Peoples' movements and protests




The world is ruled by compromises - thank God



Any suggestion for improvals can be mailed to the author


By Jan Wiklund



- No thanks, it's not possible to sell books about economics, said the clerk at Rönnell's antiquarian when I tried to exchange books the last time I was in Stockholm. Thus, it can be assumed to be proven that the knowledge of economists is worthless according to the criteria they themselves recommend, if they belong to the mainstream: that value is the same as demand.

Now one of the books I wanted to get rid of – a duplicate of Susan Strange's States and markets – was the least mainstream of all. But neither Rönnell's clerk nor his customers could know that.

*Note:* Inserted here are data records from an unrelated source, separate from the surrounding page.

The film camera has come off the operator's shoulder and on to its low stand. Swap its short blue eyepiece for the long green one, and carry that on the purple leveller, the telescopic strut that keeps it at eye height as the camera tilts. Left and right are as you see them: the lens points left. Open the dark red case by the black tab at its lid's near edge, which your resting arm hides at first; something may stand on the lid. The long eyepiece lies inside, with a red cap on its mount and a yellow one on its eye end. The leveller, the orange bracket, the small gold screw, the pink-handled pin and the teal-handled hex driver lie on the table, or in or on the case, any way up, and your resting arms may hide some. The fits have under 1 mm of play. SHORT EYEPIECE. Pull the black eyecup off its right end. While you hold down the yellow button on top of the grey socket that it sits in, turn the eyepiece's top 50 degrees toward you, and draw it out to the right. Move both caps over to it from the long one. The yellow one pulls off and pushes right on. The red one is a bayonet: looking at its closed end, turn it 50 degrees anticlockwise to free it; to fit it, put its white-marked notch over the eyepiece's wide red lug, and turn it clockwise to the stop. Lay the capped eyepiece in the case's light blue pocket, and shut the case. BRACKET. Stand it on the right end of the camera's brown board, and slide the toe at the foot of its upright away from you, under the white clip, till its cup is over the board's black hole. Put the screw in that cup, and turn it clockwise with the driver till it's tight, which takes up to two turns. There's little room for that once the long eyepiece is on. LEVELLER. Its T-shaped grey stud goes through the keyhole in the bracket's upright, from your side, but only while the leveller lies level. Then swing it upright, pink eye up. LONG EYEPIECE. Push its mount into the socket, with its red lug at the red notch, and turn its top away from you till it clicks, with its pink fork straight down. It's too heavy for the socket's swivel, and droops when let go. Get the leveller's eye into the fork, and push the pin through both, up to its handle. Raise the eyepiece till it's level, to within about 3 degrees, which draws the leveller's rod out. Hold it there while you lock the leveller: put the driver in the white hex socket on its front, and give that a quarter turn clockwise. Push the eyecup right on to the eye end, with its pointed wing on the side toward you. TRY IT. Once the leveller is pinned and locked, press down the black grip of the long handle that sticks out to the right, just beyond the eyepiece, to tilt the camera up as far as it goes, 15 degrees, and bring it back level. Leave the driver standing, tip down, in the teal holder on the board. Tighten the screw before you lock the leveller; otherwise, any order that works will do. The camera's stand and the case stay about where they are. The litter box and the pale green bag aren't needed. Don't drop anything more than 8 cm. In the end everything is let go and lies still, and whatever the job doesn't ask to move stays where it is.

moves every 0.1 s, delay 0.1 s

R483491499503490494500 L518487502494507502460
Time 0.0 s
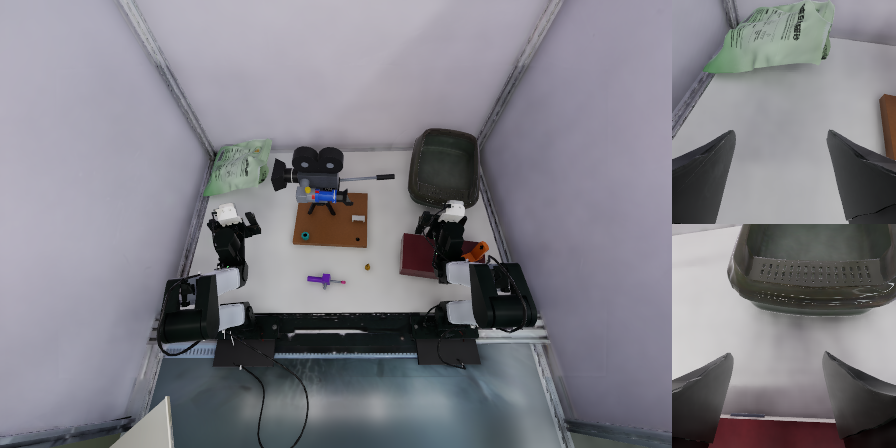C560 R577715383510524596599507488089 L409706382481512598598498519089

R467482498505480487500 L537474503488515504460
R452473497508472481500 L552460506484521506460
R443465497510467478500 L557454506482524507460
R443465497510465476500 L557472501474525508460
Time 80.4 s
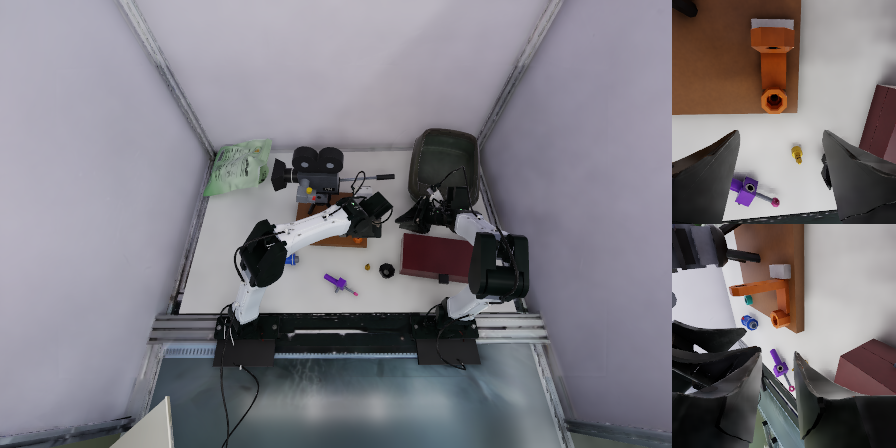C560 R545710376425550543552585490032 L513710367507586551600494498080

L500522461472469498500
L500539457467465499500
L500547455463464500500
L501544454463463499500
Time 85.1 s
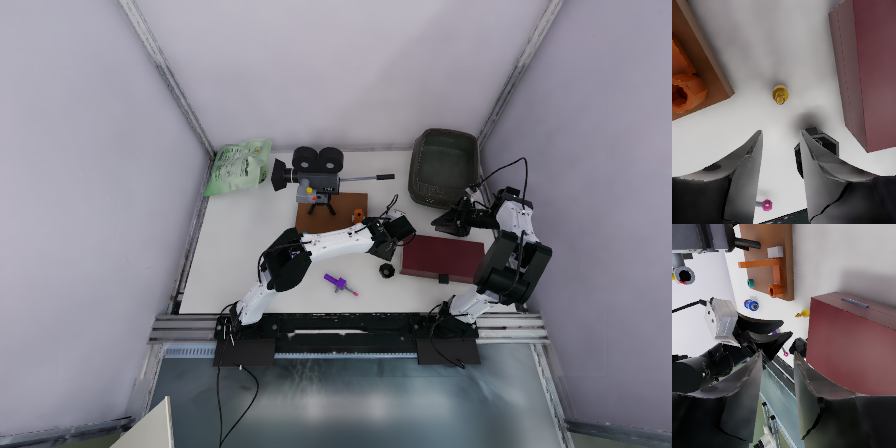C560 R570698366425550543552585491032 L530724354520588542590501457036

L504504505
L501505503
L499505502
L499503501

Strange looks beyond supply and demand and treats the economy as a power game between four different kinds of power centers:
- protection power, the power that comes from being able to offer protection – against violence, against natural disasters, against misfortune in general. Nowadays mostly states/municipalities, but in large parts of the world also clans or private mafias.
- production power, the power that comes from being able to offer products. Nowadays, the greatest power resides with companies, mainly large worldwide companies, but nothing says in and of itself that companies could not be governed at least as democratically as states/municipalities.
- credit power, the power that comes from being able to offer other people's money to those who want to make a profit by producing, so they don't have to use their own.
- knowledge power, the power that comes from being able to answer questions, which only becomes more important the more uncertain the future becomes. Here you can sort in both those who make an effort to come up with these answers and those who pass them on, the so-called media. Of course, nothing says that the answers need to be relevant to everyone or that they even need to be connected; as long as there is a demand for them, they mean a power.

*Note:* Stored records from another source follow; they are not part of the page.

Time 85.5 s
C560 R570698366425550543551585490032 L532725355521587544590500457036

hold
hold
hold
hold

There is also a power that Strange has for some reason forgotten:

- people's power, the power that comes from being able to defend the common man against these four. That power is organized in popular movements, which, however, you can read more about elsewhere on this website.

All of these – not to mention the individual power players within them – are on their own unable to bring about the world as they wish. They therefore have to make compromises where they give and take.

The bargaining power of the parties may vary; for example, the actors of credit power have gained in bargaining power since 1980 because there has been a recession; most have had less of their own money, and companies, the state and households have been forced to borrow. Correspondingly, people power actors have lost because its core has been trade unions which have seen their power diminish as industries have closed and unemployment has grown.

Of course, all categories of power are mutually fragmented and may have different agendas. Now in covid times, the medical industry has obviously had completely different interests than the travel and entertainment industries. But everyone still has to participate in the negotiation and compromise game, they can't do anything else.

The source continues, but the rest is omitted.